Law school. Such a road it's been. And I'm not even there yet. Taking the LSAT was huge. It took an entire year of my life.... no going to dinner, I had to take an online class. No chilling on the couch with Richard, because now that he was home, I had to drill the logic games. That task, so rewarding and so productive and so fruitful, took everything over. The Summer has been a blissful celebration of "nothing whatsoever to do" because I had passed my LSAT with the percentile needed to be a competitive applicant in the 2011 admission cycle.

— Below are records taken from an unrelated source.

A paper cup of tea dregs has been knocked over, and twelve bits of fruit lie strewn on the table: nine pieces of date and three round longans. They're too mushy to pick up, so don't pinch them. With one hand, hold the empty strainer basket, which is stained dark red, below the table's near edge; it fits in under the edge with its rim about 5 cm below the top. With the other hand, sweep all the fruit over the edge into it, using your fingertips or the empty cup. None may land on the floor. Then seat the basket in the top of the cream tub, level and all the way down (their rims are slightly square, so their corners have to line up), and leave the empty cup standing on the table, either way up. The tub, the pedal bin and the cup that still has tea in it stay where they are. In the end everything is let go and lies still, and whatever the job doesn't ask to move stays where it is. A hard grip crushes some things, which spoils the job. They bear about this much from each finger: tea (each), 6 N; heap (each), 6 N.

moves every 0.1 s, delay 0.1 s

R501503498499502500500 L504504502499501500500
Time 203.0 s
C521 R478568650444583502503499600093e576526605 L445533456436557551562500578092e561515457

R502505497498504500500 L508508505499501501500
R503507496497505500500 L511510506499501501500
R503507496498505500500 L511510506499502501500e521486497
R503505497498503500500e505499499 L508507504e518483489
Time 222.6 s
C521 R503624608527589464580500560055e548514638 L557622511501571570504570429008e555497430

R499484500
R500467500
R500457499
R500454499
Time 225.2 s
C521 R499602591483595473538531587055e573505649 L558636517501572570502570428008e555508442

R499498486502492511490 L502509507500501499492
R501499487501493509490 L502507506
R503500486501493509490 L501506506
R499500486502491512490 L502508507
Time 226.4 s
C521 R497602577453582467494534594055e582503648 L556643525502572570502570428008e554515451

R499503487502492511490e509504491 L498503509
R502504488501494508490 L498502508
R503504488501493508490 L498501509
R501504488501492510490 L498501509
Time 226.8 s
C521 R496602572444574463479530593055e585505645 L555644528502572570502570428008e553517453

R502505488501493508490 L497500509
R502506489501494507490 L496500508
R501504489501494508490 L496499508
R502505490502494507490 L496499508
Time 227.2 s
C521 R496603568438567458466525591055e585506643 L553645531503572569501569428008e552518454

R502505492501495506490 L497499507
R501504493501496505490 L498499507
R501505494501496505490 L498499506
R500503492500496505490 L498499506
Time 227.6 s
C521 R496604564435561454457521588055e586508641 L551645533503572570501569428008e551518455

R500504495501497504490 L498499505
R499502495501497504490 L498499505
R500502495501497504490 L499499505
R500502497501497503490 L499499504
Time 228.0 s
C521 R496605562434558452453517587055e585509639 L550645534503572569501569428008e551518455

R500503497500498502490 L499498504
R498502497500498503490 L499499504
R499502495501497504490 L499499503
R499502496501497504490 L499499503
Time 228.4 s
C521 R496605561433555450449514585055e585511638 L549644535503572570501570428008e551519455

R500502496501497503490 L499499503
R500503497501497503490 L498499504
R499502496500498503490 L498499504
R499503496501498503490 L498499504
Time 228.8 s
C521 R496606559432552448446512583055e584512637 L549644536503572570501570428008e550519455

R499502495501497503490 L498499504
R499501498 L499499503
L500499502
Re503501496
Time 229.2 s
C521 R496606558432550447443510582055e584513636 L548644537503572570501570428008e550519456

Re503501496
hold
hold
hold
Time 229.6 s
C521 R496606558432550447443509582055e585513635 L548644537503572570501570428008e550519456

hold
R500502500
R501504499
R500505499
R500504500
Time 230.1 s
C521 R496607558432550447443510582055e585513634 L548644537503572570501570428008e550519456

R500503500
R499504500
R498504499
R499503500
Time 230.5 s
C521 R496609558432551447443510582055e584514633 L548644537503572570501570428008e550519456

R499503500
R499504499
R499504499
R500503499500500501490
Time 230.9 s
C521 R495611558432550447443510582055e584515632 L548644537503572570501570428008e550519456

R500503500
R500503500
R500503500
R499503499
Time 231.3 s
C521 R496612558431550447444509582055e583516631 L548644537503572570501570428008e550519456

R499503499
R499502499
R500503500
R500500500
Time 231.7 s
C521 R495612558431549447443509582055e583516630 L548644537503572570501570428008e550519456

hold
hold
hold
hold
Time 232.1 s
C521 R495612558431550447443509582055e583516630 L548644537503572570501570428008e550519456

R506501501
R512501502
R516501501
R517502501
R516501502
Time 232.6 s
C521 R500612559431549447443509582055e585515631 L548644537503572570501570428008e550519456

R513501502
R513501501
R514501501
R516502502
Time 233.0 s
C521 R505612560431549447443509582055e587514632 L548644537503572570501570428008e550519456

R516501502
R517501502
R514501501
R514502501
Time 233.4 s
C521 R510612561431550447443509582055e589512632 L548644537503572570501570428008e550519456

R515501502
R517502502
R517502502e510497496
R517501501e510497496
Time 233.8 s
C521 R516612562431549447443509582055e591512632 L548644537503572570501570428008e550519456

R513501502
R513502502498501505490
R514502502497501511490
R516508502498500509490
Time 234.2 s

Now that the new applications have gone live, the decision is really hitting me. I remember last year at this time talking to my mom and dad. I told him how much I wanted to go to law school. That dream had been with me my entire life, really for as long as I can rememer. There was a brief stint where I practiced operating on brains made of playdough and removing mock tumors with butter knives, but I grew out of that grotesque stage thank God! As I spoke to them, their responses came without hesitation: "We'll help." Immediately Dad lamented, "I wish I had known you were doing this, I wouldn't have retired. I could've helped a lot more." My mom cried when I called her with my LSAT score saying how proud she was that I had achieved that for myself. But none of it was real. Not until now.
The apps are live. Now I am faced with days upon days of work, hard work that will take me away from family and friends. It feels a bit selfish, even though I know it is selfless. In emailing with a recent graduate, he punctuated for me what I already knew: The people in my life must KNOW what a committment this is. It is easy to say they know, but they MUST KNOW what they are getting into. And now I feel selfish again... for dragging my family down this road and expecting them to give up so much, so that I can achieve my dream.
I will admit, I am a little overwhelmed. Finances, child care, work hours, household duties all will change and are currently undergoing huge changes in preparation for an unbelievably high tuition, clustered schedule, homework load and emotional upheaval! And then I feel selfish again.
There is nothing unique about this road I'm going down. Hundreds of thousands have done it before me, and I try to play it off as NO BIG DEAL! But it is a big deal to me. And it's something I feel very proud to do and very honored to do. And then I realize how very selfish this all is.
Then it hits me, I may not get in. So this is all conjecture.... and it's just more... waiting. Till January.